Both are extraordinarily wealthy. But Oprah got that way without endorsing products for money. If she recommends a book, it is because she read it and thinks it will enrich her viewers’ lives. The Oprah brand sells Oprah’s up-by-the-bootstraps philosophy -- not cars, drinks, wireless service, athletic equipment and the like. Oh, and when there’s a scandal -- as there was when the elite girls school she funded in South Africa experienced a sexual abuse scandal -- Oprah did not hide behind gates and post messages on a web site.
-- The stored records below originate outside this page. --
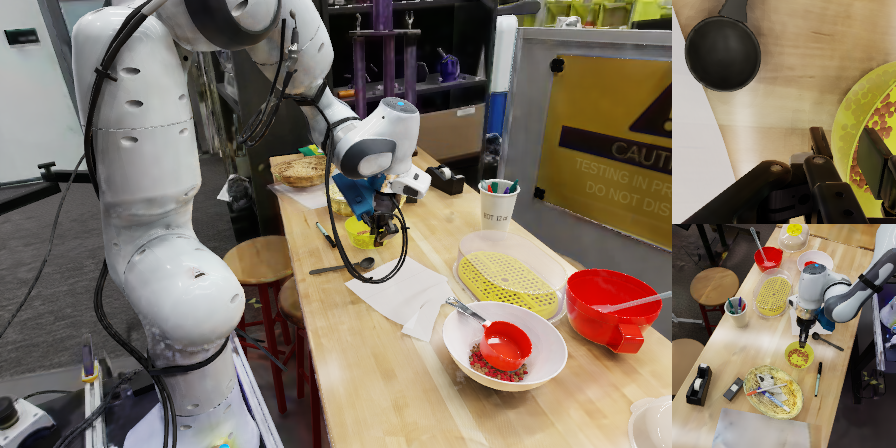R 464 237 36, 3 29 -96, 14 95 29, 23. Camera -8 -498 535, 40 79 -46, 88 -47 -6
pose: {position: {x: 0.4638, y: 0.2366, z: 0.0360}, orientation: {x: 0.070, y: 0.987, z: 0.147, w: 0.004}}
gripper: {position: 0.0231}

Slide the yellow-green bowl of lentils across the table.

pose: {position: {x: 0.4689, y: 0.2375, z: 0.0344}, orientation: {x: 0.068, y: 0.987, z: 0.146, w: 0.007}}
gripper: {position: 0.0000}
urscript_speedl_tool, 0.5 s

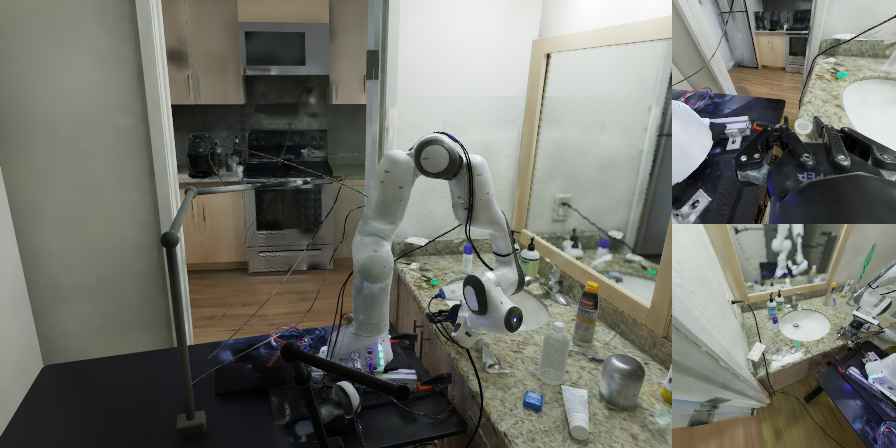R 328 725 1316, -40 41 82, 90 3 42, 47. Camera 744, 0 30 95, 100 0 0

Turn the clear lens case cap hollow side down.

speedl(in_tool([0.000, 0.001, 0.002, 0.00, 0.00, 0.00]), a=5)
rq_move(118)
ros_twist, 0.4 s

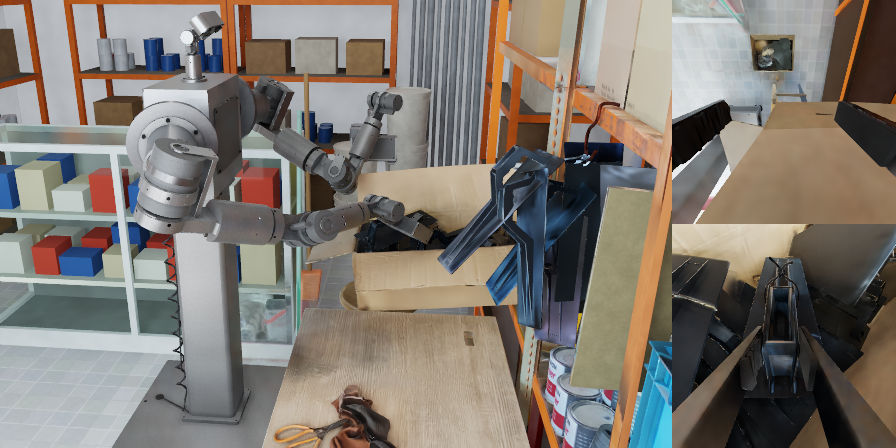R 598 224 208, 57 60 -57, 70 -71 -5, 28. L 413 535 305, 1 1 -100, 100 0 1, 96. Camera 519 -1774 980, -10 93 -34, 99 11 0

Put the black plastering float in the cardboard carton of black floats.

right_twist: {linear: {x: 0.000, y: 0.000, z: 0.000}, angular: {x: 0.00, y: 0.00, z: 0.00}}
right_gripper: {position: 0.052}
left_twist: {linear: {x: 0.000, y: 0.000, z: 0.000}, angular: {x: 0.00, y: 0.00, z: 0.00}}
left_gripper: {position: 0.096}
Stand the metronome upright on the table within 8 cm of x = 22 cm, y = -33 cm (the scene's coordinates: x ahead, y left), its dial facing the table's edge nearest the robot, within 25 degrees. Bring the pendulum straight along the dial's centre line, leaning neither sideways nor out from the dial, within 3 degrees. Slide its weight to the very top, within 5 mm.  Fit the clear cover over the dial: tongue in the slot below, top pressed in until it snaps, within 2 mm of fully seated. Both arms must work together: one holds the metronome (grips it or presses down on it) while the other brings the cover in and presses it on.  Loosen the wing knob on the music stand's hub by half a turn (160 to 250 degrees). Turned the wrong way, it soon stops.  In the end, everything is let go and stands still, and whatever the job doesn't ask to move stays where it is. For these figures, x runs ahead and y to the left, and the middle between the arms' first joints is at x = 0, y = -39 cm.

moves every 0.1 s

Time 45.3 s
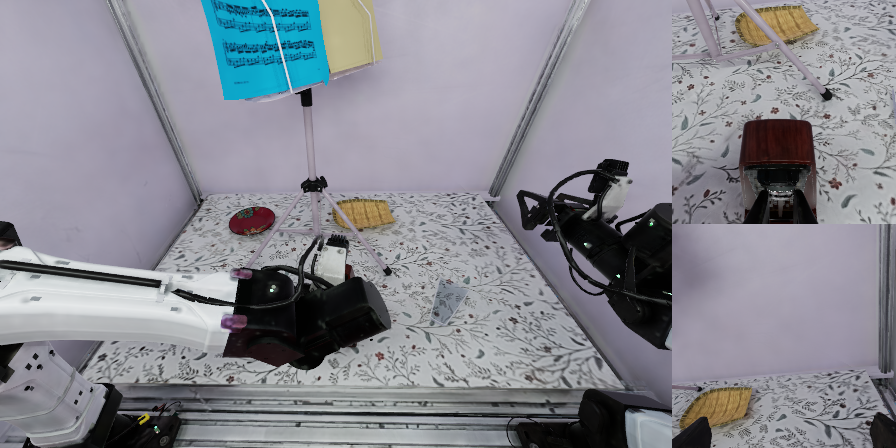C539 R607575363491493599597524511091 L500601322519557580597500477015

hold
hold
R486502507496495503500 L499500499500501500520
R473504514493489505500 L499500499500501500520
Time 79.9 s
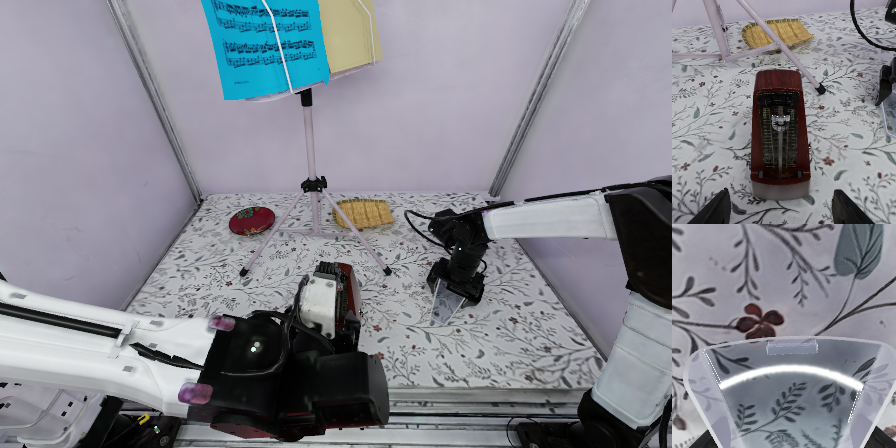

She was readily available to the media, actively involved in a very public house-cleaning and bought cell phones for every student in the school with her number on speed dial so they could report directly to her any future problems.
All of which suggests a solution to Tiger Woods problem: he should go on Oprah’s show and give her a full and honest interview. If she forgives him the rest of the nation will, too. Such is the power of the Oprah brand.